27 September 2019
On 31 July 2019, the Dewan Negara (the Upper House of Parliament) of Malaysia passed the Companies (Amendment) Bill 2019 (“Bill”). The Bill has not come into force. The Bill represents the first substantial amendment to the Companies Act 2016 (“Act”).
The Companies Commission of Malaysia (“CCM”) explained that it had received feedback from stakeholders on the need for several provisions of the Act to be amended with a view to better practices and compliance. The CCM has stated that the proposed amendments aim to improve internal procedures of a company towards a more organised and effective governance.
Some of the key amendments set out in the Bill are discussed below.
- Formalities for execution of documents: The Bill clarifies that the formalities for executing documents by a company under section 66 of the Act (i.e. by way of the affixing of common seal or with the signature of at least two authorised officers, one of whom must be a director) apply only to documents which are required to be executed by any written law, resolution, agreement or constitution.
- Redemption of preference shares: The Bill seeks to amend sections 72(4) and (5) of the Act to provide that only shares redeemed out of profits which would otherwise have been available for dividend would require a transfer of a sum equal to the amount of the shares redeemed into the share capital accounts of the company. The redemption of preference shares out of capital will not be subject to this requirement under section 72(5) of the Act and will only be subject to the solvency statement obligation.
- Alteration of share capital: The Bill seeks to amend section 84(1) of the Act to clarify that, unless otherwise provided in the constitution, there is no requirement for a company to pass a special resolution to alter its share capital. A company may alter its share capital by passing a resolution to, among other things:
- Consolidate and divide all or any of its share capital
- Convert all or any of its paid-up shares into stock
- Subdivide its shares
- Appointment and remuneration of auditors of public companies: The Bill clarifies section 340(1)(c) of the Act by providing that the appointment and the fixing of the remuneration of auditors must be transacted at the annual general meeting of a public company.

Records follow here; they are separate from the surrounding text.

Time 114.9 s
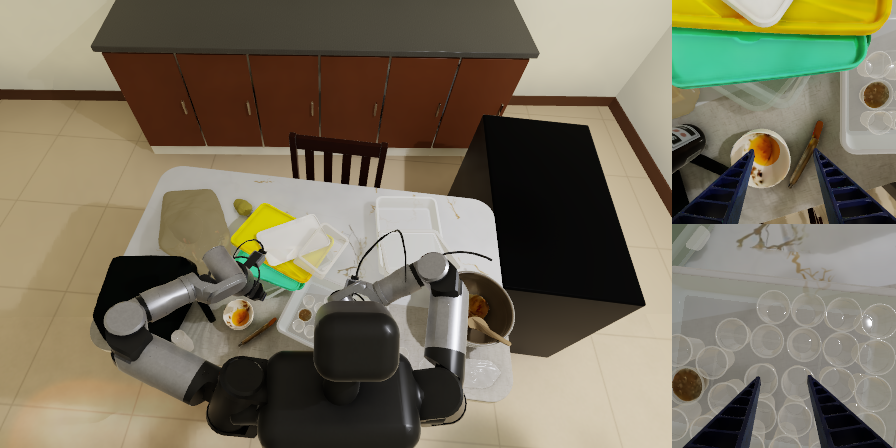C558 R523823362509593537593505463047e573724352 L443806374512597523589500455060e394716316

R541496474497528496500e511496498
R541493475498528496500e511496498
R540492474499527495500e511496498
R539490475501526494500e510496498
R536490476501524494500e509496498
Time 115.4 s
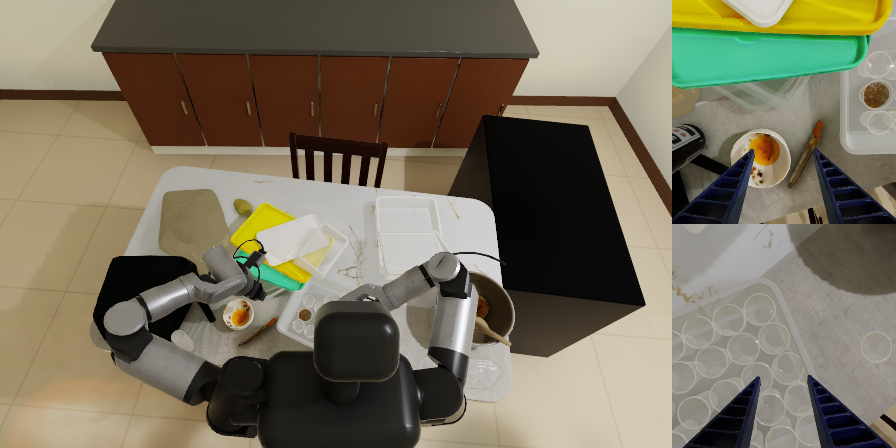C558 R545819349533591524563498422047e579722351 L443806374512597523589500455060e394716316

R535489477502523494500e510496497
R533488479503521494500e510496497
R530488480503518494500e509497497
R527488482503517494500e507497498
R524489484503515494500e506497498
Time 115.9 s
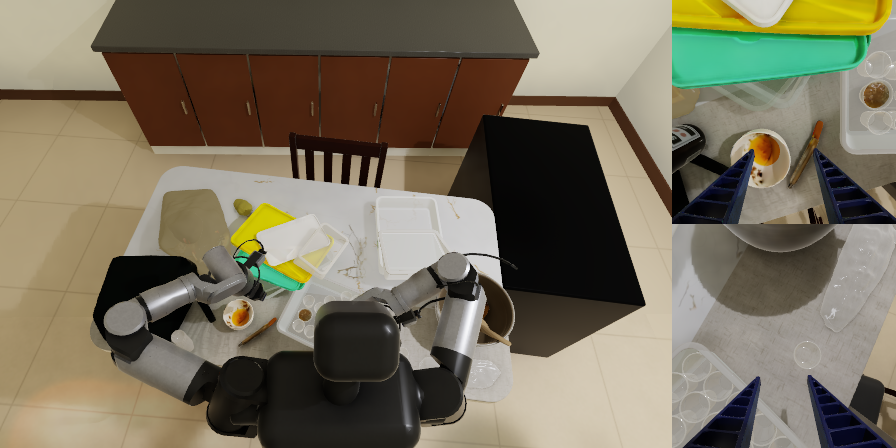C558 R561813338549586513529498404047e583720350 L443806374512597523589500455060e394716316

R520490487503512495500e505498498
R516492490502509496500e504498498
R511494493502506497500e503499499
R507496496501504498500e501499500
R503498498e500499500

- Dismissal of applications for judicial management order: The Bill clarifies that the High Court is empowered to dismiss an application made by a company, its directors or creditors for a judicial management order (that is, an order to place the management of a company in the hands of a qualified insolvency practitioner known as a judicial manager) if it is satisfied that:
- a receiver or receiver and manager has been or will be appointed; or
- the making of the order is opposed by a secured creditor.

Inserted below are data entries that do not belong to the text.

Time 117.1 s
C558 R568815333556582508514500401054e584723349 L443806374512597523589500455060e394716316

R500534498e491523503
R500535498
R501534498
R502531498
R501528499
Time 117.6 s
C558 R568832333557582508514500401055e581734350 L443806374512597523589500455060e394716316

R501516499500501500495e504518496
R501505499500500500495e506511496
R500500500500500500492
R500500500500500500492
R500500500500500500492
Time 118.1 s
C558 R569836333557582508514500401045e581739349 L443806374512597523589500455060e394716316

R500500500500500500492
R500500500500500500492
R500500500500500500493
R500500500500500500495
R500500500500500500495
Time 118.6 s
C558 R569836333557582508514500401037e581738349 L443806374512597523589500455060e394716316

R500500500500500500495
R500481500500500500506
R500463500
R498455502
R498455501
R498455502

This provision of the Bill amends section 409 of the Act so that there will no longer be a requirement for both (a) and (b) to be satisfied for the High Court to dismiss an application for a judicial management order.

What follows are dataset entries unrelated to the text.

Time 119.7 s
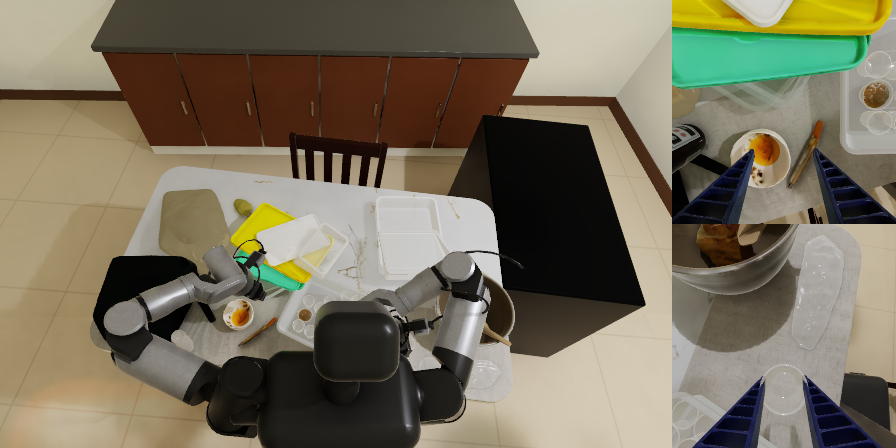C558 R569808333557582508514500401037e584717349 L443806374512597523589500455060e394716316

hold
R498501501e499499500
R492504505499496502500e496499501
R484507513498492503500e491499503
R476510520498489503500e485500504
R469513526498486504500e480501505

- Sufficient security for costs: The Bill seeks to include a new section 580A in the Act, to re-introduce the provision under the Companies Act 1965 regarding security for costs. The provision regarding security for costs was inadvertently omitted under the Act. Where there is reason to believe that the company initiating legal proceedings (“Plaintiff Company”) will be unable to pay the defendant’s costs if the defendant is successful in his defence, the High Court is empowered to order the Plaintiff Company to provide sufficient security for all costs and to stay all actions or proceedings until such security is given. This amendment also seeks to provide that the court may direct the costs of any action or proceedings to be borne by the party to the action or proceedings.